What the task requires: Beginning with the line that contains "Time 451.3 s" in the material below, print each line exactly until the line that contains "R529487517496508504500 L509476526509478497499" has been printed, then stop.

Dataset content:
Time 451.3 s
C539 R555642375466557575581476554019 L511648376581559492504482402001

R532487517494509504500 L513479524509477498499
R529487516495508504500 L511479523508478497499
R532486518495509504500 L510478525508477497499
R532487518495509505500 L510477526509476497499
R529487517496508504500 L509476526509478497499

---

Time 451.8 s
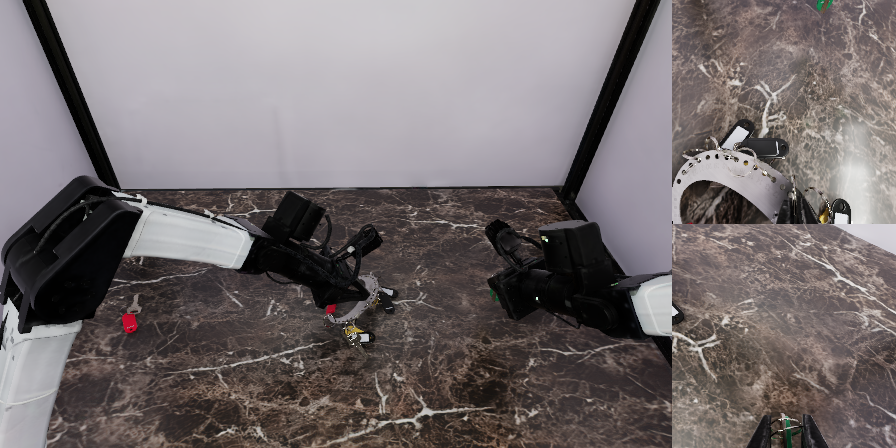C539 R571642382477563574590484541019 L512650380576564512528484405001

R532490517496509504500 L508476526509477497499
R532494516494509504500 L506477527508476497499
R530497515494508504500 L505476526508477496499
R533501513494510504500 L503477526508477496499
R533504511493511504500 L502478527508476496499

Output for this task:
Time 451.3 s
C539 R555642375466557575581476554019 L511648376581559492504482402001

R532487517494509504500 L513479524509477498499
R529487516495508504500 L511479523508478497499
R532486518495509504500 L510478525508477497499
R532487518495509505500 L510477526509476497499
R529487517496508504500 L509476526509478497499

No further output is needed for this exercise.